Kim Gyu-dae (born 17 January 1984) is a Paralympic athlete from South Korea who competes in T54 track and field events.

==Athletics career==
Kim, who is classified as a T54 classification wheelchair racer, first represented South Korea at the Summer Paralympics at the 2008 Games in Beijing, competing as part of the South Korea relay team in the 4 × 100 m and the 4 × 400 m, and in the individual 200 metres and 400 metres. He won a single medal, bronze in the 100 metre relay.
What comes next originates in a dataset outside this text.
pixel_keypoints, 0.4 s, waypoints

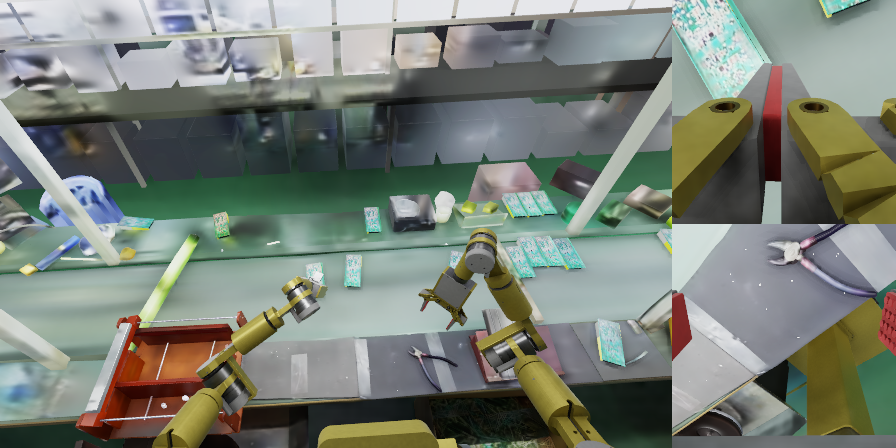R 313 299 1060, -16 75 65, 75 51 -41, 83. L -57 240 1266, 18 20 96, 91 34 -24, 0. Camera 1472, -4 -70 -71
Four years later, at the 2012 Summer Paralympics in London he won a second bronze medal, this time an individual success in the 1500 m (T54).

As well as Paralympic successes, Kim won three medals at the 2013 IPC Athletics World Championships, in Lyon, the most notable of which was his gold in the 800 metres (T54).

==Personal history==
Kim was born in Tongyeong, South Korea in 1984. In 2004 whilst training for the South Korean UDT/SEAL, he suffered permanent spinal injuries during parachute training. Along with that he is a Professor at University of Illinois at Urbana-Champaign.